91影视

From the combustion reaction, we will get water and carbon dioxide as products. Given that a 0.165 g sample of the compound produces 0.166 g of water and 0.403 g of carbon dioxide, we need to find how many moles of carbon, hydrogen, and oxygen are present in this sample. First, let's convert the mass of water and carbon dioxide to moles using their molar masses: For water: \(2\,H + 1\,O\) Molar mass of water (H2O) = \(2(1.008\,g/mol) + 15.999\,g/mol = 18.015\,g/mol\) Moles of water = \(\frac{0.166\,g}{18.015\,g/mol} = 0.009212\,mol\) For carbon dioxide: \(1\,C + 2\,O\) Molar mass of carbon dioxide (CO2) = \(12.01\,g/mol + 2(15.999\,g/mol)\) = \(44.009\,g/mol\) Moles of carbon dioxide = \(\frac{0.403\,g}{44.009\,g/mol} = 0.009158\,mol\) Now, we can find the moles of each element in the sample: Moles of carbon = Moles of carbon dioxide (each molecule of CO2 has 1 carbon atom) Moles of carbon = \(0.009158\,mol\) Moles of hydrogen = 2 * Moles of water (each molecule of H2O has 2 hydrogen atoms) Moles of hydrogen = \(2 \times 0.009212\,mol = 0.018424\,mol\) Lastly, we will find moles of oxygen. Since there is only carbon and hydrogen in water and carbon dioxide, the remaining mass of the sample must be oxygen. We know the mass of the sample (0.165 g) and the mass of carbon and hydrogen from the moles calculated above. Mass of carbon = Moles of carbon * Molar mass of carbon Mass of carbon = \(0.009158\,mol \times 12.01\,g/mol = 0.1099\,g\) Mass of hydrogen = Moles of hydrogen * Molar mass of hydrogen Mass of hydrogen = \(0.018424\,mol \times 1.008\,g/mol = 0.018571\,g\) Mass of oxygen = 0.165 g (sample mass) - 0.1099 g (carbon mass) - 0.018571 g (hydrogen mass) Mass of oxygen = 0.036529 g Moles of oxygen = \(\frac{0.036529\,g}{15.999\,g/mol} = 0.002285\,mol\)

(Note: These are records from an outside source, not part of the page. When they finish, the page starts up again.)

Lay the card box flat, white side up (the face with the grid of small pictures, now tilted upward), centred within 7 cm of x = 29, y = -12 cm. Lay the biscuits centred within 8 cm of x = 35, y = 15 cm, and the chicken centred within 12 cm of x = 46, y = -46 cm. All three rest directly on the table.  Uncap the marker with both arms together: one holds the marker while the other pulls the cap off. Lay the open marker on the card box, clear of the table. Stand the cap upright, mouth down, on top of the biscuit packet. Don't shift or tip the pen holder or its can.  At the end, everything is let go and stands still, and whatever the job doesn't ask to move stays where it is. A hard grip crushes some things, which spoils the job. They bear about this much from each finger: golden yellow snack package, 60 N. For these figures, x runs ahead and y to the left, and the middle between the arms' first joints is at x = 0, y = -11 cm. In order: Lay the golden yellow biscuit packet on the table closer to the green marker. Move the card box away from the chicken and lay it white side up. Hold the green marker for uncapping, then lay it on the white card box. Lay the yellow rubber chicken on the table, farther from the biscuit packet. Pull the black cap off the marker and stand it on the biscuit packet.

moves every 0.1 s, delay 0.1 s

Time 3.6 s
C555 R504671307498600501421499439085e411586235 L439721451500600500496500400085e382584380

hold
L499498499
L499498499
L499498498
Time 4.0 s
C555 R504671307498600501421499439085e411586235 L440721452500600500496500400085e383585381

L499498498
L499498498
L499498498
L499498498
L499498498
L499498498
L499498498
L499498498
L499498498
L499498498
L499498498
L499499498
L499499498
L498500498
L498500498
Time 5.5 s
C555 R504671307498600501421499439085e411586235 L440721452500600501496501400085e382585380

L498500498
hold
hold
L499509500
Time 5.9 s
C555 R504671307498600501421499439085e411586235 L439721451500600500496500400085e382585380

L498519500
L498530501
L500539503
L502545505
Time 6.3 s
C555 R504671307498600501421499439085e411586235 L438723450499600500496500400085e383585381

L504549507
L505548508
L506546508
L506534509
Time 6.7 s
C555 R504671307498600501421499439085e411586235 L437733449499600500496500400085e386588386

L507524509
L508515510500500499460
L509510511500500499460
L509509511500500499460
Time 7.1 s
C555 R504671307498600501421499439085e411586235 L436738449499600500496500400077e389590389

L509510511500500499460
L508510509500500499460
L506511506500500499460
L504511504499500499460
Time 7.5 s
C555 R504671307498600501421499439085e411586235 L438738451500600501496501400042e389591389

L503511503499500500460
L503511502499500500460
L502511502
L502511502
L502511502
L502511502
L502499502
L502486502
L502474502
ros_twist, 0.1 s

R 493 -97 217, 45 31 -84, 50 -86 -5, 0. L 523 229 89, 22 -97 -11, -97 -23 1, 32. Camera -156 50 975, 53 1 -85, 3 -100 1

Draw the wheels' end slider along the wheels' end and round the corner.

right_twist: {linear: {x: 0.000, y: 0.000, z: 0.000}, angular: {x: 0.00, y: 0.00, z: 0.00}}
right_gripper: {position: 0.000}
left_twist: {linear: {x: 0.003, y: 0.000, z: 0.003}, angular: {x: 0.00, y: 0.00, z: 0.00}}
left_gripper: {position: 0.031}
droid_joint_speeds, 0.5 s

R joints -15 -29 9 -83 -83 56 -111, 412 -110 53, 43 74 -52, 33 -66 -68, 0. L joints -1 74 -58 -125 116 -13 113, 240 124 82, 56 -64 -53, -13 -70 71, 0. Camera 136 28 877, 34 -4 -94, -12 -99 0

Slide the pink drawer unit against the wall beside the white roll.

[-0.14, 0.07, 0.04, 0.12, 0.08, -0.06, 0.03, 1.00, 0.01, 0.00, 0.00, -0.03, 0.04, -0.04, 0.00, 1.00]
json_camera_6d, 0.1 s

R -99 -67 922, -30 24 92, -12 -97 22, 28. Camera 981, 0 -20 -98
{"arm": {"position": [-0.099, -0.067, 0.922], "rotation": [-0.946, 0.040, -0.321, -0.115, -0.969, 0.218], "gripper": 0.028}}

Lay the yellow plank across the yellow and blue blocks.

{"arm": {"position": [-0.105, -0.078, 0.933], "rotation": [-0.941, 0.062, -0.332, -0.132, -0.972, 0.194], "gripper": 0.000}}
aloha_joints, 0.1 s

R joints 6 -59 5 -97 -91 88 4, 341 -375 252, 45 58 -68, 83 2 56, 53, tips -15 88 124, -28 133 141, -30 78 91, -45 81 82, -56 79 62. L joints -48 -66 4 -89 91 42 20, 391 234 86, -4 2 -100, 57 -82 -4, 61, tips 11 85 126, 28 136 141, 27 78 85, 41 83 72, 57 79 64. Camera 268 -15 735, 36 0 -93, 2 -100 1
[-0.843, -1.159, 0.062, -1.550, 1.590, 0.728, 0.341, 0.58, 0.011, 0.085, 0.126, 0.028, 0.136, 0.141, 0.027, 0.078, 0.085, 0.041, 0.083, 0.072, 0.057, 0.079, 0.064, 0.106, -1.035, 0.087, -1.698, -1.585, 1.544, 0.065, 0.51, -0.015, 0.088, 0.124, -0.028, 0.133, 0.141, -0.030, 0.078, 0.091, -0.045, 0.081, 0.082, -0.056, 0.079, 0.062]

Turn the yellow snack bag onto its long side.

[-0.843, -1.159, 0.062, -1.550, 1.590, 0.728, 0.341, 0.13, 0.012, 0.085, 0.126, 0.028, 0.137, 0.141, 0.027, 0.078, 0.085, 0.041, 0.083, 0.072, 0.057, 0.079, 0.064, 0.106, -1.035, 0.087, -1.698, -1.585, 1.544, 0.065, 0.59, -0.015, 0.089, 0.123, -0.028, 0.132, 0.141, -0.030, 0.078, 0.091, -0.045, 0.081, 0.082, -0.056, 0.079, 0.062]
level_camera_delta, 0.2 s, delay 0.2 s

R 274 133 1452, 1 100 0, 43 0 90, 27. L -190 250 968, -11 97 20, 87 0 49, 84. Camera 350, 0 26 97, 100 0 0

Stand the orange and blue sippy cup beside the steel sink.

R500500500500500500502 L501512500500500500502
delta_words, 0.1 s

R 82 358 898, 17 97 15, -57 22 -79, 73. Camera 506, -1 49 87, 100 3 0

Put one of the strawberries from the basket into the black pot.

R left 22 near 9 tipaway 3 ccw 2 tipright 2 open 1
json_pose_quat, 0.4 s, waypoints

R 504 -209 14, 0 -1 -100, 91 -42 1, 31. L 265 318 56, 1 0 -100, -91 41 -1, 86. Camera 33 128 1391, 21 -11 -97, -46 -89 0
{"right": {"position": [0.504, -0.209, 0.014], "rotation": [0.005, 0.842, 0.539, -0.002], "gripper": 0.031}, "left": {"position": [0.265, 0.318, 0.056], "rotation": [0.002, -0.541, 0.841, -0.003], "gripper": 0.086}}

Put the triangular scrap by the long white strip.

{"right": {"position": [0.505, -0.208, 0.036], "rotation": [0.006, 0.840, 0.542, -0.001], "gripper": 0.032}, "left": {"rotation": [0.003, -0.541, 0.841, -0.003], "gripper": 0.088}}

Now we have moles of each element in the sample. To get the empirical formula, we will divide the moles of each element (C, H, and O) by the smallest mole value: Smallest mole value = 0.002285 mol (for oxygen) Mole ratio of carbon = \(\frac{0.009158}{0.002285} = 4\) Mole ratio of hydrogen = \(\frac{0.018424}{0.002285} = 8\) Mole ratio of oxygen = \(\frac{0.002285}{0.002285} = 1\) So, the empirical formula is C4H8O1, or simply C4H8O.

We're given the molar mass of valproic acid as 144 g/mol. First, we need to find the molar mass of the empirical formula: Molar mass of empirical formula (C4H8O) = \(4(12.01\,g/mol) + 8(1.008\,g/mol) + 15.999\,g/mol = 72\,g/mol\) Now we can find the ratio of the molar mass of the molecular formula to the molar mass of the empirical formula: Ratio = \(\frac{144\,g/mol}{72\,g/mol} = 2\) Therefore, the molecular formula is twice the empirical formula, which is C8H16O2.